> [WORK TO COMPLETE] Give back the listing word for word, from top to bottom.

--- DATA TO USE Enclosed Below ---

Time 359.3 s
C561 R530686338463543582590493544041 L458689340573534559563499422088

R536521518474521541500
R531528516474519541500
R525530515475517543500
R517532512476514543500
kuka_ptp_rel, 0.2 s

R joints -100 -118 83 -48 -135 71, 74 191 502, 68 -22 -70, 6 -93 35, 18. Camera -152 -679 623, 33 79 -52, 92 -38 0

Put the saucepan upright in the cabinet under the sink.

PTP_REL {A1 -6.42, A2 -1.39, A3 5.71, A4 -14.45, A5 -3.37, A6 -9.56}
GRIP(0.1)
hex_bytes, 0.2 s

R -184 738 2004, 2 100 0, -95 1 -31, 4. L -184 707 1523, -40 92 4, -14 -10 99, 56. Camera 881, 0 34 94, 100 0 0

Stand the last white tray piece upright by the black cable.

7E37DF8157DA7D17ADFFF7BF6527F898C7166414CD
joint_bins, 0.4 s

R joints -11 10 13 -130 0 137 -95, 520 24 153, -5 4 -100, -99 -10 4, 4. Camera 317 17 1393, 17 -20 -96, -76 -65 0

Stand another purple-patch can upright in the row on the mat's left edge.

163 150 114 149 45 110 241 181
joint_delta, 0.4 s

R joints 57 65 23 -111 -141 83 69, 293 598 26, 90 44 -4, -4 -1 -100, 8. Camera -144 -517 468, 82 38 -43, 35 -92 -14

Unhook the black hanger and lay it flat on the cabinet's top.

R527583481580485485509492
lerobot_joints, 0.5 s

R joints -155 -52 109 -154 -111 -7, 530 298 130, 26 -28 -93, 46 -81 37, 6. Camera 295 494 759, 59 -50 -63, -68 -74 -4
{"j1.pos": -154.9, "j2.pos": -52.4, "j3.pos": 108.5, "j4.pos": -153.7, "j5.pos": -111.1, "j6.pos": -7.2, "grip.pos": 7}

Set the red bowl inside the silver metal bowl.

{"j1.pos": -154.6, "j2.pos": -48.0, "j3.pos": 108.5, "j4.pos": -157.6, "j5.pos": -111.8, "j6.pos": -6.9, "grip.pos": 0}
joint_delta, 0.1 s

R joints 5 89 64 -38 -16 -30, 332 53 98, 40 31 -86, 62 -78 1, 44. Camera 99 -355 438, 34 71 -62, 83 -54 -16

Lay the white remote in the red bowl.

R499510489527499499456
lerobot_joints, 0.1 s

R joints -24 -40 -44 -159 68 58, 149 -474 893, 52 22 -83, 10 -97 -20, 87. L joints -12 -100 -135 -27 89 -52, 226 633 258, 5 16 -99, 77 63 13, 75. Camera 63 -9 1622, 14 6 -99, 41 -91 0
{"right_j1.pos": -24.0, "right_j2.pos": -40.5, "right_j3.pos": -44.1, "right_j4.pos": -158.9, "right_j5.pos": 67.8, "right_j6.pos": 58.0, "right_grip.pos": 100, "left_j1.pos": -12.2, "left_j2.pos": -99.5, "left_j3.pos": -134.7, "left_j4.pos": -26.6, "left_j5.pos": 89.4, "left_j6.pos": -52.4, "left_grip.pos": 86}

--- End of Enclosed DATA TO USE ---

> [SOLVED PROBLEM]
Time 359.3 s
C561 R530686338463543582590493544041 L458689340573534559563499422088

R536521518474521541500
R531528516474519541500
R525530515475517543500
R517532512476514543500
kuka_ptp_rel, 0.2 s

R joints -100 -118 83 -48 -135 71, 74 191 502, 68 -22 -70, 6 -93 35, 18. Camera -152 -679 623, 33 79 -52, 92 -38 0

Put the saucepan upright in the cabinet under the sink.

PTP_REL {A1 -6.42, A2 -1.39, A3 5.71, A4 -14.45, A5 -3.37, A6 -9.56}
GRIP(0.1)
hex_bytes, 0.2 s

R -184 738 2004, 2 100 0, -95 1 -31, 4. L -184 707 1523, -40 92 4, -14 -10 99, 56. Camera 881, 0 34 94, 100 0 0

Stand the last white tray piece upright by the black cable.

7E37DF8157DA7D17ADFFF7BF6527F898C7166414CD
joint_bins, 0.4 s

R joints -11 10 13 -130 0 137 -95, 520 24 153, -5 4 -100, -99 -10 4, 4. Camera 317 17 1393, 17 -20 -96, -76 -65 0

Stand another purple-patch can upright in the row on the mat's left edge.

163 150 114 149 45 110 241 181
joint_delta, 0.4 s

R joints 57 65 23 -111 -141 83 69, 293 598 26, 90 44 -4, -4 -1 -100, 8. Camera -144 -517 468, 82 38 -43, 35 -92 -14

Unhook the black hanger and lay it flat on the cabinet's top.

R527583481580485485509492
lerobot_joints, 0.5 s

R joints -155 -52 109 -154 -111 -7, 530 298 130, 26 -28 -93, 46 -81 37, 6. Camera 295 494 759, 59 -50 -63, -68 -74 -4
{"j1.pos": -154.9, "j2.pos": -52.4, "j3.pos": 108.5, "j4.pos": -153.7, "j5.pos": -111.1, "j6.pos": -7.2, "grip.pos": 7}

Set the red bowl inside the silver metal bowl.

{"j1.pos": -154.6, "j2.pos": -48.0, "j3.pos": 108.5, "j4.pos": -157.6, "j5.pos": -111.8, "j6.pos": -6.9, "grip.pos": 0}
joint_delta, 0.1 s

R joints 5 89 64 -38 -16 -30, 332 53 98, 40 31 -86, 62 -78 1, 44. Camera 99 -355 438, 34 71 -62, 83 -54 -16

Lay the white remote in the red bowl.

R499510489527499499456
lerobot_joints, 0.1 s

R joints -24 -40 -44 -159 68 58, 149 -474 893, 52 22 -83, 10 -97 -20, 87. L joints -12 -100 -135 -27 89 -52, 226 633 258, 5 16 -99, 77 63 13, 75. Camera 63 -9 1622, 14 6 -99, 41 -91 0
{"right_j1.pos": -24.0, "right_j2.pos": -40.5, "right_j3.pos": -44.1, "right_j4.pos": -158.9, "right_j5.pos": 67.8, "right_j6.pos": 58.0, "right_grip.pos": 100, "left_j1.pos": -12.2, "left_j2.pos": -99.5, "left_j3.pos": -134.7, "left_j4.pos": -26.6, "left_j5.pos": 89.4, "left_j6.pos": -52.4, "left_grip.pos": 86}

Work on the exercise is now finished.